A revista de domingo (15) do New York Times saiu com matéria sobre uma nova ferramenta computadorizada. Chama-se “Augmented Reality” (ou, na tradução aproximada: “Realidade Turbinada”). Trata-se de programa que complementa com informações aquilo que se vê no mundo concreto. Assim, um sujeito aponta a câmera de seu telefone celular para, digamos, o setor de uma rua cheia de restaurantes vizinhos. No visor, o usuário receberá não apenas a imagem que está diante de seu nariz, mas também informações como: menu de um estabelecimento em particular, preços, críticas, decoração, e se alguma pessoa conhecida está lá dentro. Esta última comunicação é supimpa para quem está acompanhado de amante e não quer dar bandeira, ou para o filtro de chatos. Dito assim, a coisa parece boa. Mas, lembre-se, que o reverso também é aplicável: pentelhos e traídos (que geralmente comungam em analogia), também podem usar o serviço.
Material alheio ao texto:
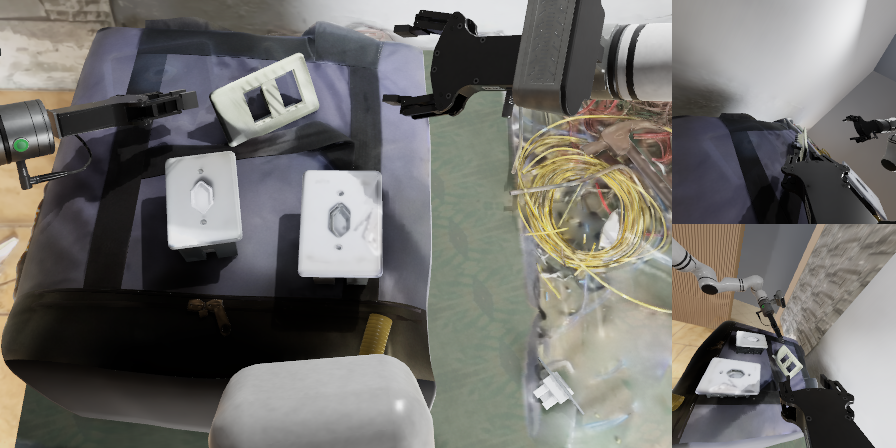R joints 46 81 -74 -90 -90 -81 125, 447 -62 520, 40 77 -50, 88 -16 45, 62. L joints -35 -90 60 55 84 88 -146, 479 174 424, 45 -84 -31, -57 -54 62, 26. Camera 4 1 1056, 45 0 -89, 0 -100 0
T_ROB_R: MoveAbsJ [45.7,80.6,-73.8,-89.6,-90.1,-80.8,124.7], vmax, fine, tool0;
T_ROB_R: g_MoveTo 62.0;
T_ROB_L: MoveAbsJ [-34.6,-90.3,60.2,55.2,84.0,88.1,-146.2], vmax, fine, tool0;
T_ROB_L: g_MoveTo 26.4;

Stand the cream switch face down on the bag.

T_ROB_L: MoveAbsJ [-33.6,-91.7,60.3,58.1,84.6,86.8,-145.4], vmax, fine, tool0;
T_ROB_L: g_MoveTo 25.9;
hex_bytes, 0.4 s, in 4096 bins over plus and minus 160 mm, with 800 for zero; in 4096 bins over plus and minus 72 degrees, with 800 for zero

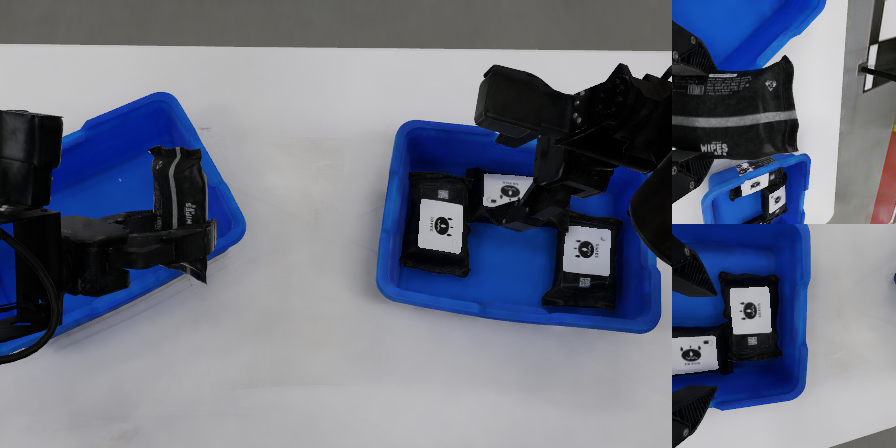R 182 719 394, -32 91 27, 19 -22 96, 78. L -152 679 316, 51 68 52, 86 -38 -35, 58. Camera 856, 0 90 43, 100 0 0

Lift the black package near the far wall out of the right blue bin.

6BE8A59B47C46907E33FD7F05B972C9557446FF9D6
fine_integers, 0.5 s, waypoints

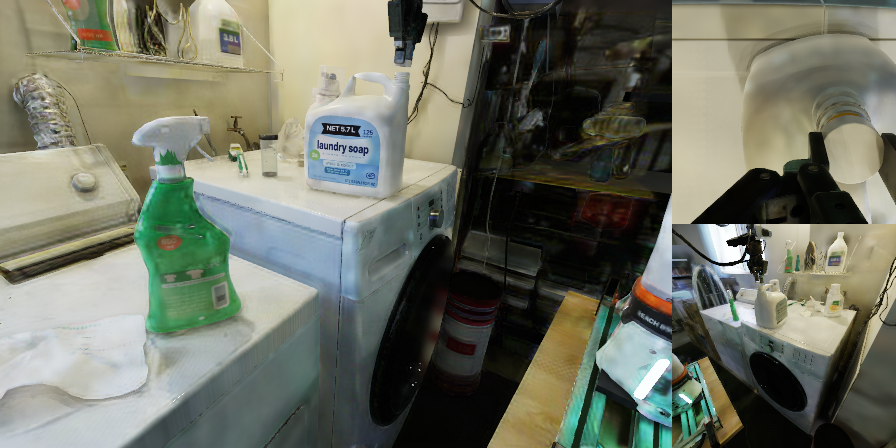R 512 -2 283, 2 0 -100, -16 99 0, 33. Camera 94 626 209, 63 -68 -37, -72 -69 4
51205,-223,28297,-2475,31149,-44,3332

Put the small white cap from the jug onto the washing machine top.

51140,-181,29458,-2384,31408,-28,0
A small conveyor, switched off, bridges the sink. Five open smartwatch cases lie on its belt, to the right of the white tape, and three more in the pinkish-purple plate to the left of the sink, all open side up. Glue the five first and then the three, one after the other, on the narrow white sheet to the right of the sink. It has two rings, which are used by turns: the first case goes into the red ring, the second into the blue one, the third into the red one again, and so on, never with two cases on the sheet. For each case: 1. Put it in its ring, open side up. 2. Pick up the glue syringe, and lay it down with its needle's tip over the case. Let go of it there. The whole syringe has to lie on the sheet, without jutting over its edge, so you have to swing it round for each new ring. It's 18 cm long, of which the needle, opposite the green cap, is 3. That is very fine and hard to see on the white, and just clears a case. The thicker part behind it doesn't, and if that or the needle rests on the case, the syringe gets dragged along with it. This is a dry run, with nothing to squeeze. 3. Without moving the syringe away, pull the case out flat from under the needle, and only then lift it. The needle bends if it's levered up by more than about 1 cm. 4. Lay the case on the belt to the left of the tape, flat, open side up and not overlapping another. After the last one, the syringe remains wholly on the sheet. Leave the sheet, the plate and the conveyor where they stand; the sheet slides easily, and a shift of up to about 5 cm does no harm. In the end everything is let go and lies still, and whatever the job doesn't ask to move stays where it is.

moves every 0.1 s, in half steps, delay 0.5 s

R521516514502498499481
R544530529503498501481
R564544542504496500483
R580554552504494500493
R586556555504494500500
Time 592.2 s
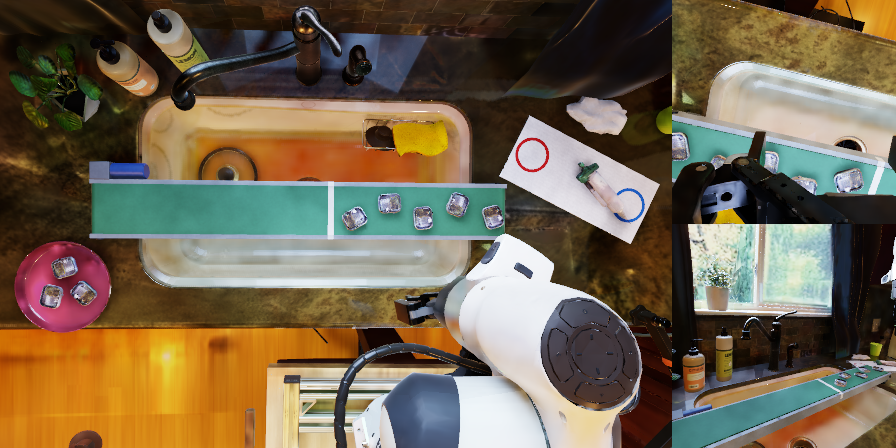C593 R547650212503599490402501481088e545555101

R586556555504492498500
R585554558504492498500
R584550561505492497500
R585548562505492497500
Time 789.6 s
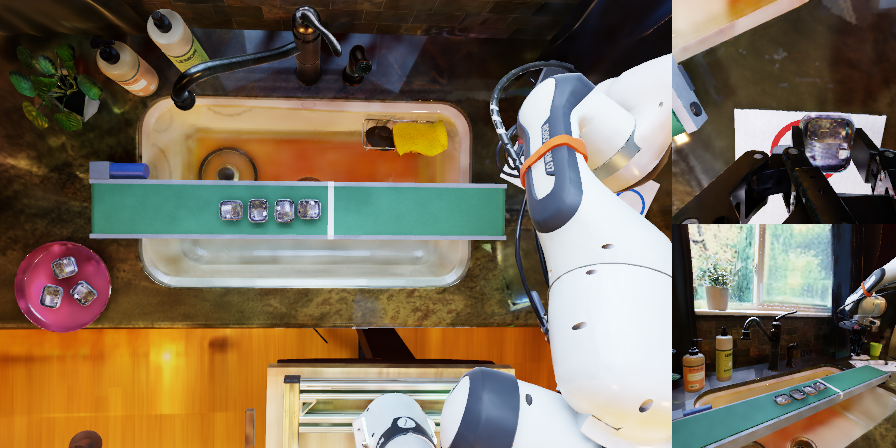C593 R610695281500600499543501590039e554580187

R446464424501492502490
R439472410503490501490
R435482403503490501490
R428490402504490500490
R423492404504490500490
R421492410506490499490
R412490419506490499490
O pior não é isso. Já existe esboço da criação de um programa que opera de modo mais ou menos semelhante, só que com pessoas. Funcionará assim: aponta-se a câmara do celular para a cara de um incauto e, na telinha, vem uma ficha pregressa do pobre diabo. Digamos que você encontra, por acaso, o senhor Sicrano das Candongas. Ao colocá-lo sobre o escrutínio da Realidade Turbinada saberá sua biografia. “Sicrano das Candongas, 38, nascido em Chapecó Mirim, SP. Formou-se em Contabilidade pela Uruca (Universidade Rural de Caratinga). Funcionário da empresa Conta Certa Ltda. Residente no Conjunto Residencial Vila Proleta, Rua do Fundão, Freguesia do Ó, Capital. Fone (011) 3333-33-33. Frequenta o Bar do Mané, na rua William Speers, Lapa de Baixo, SP. Divorciado, Sicrano é alcoólatra e corno”.

Pasmo, o leitor – como eu – vai se perguntar: “Mas quem dá essa ficha negra como pano de guarda-chuva?”. A resposta é ainda mais perturbadora: o sistema funciona como a enciclopédia eletrônica Wikipédia. Os verbetes serão compostos por internautas. Você pode fazer sua própria ficha. Basta um autorretrato, seguido de texto biográfico. Mas haverá, é claro, aqueles que nem conhecem o esquema. Assim, algum espírito de porco pode fotografar um desafeto e traçar seu perfil. Como no caso do senhor Sicrano das Candongas, que é apontado por aí como bêbado traído e nem sabe disso. Caso venha a tomar conhecimento da fama digital, ele terá oportunidade de editar o verbete. Mas aí, convenhamos, já será tarde demais. Uma vez que essas coisas caem na rede, todo mundo fica sabendo e não volta ao registro. Como no jogo do bicho vale o escrito. Principalmente ao se tratar de cornos.

E não para aí a desfeita. Será possível colocar filminhos e fotos – até as editadas em photoshop – acompanhando um perfil. Assim, o verbete sobre Fulana da Silva, ex-Candongas, pode mostrá-la despida, em várias poses, e em tórridos clips contendo suas aventuras sexuais heterodoxas. Ela, que supostamente instalou os chifres que ornamentam a testa de Sicrano, será descrita como “biscate, que por uma coisa à toa, uma noitada boa, um cinema e um botequim, faz diabruras de que até o Butt Men duvida”. Para os tarados incautos será uma mão na roda, para não dizer outra coisa. E para ladrões então, trata-se de um verdadeiro mapa da mina.

É claro que as leis de um país civilizado permitem queixa crime por difamação e calúnia. Mas até se achar o autor da nota, será preciso forçar a operadora do sistema a revelar o endereço eletrônico do língua de trapo, e depois partir para um processo judicial que, mesmo no primeiro mundo, é sempre demorado e caro. Com o que se vê de peçonha mentirosa divulgada por desocupados digitalizados, dá para calcular como será a tal de Realidade Turbinada. Esta maravilha tecnológica estará nas boas casas do ramo no começo de 2010, segundo a Core 77, uma revista virtual sobre design on line. Desse modo, já vou avisando: qualquer texto sobre minha pessoa é mentiroso, mesmo – e principalmente – aqueles que me puxam o saco.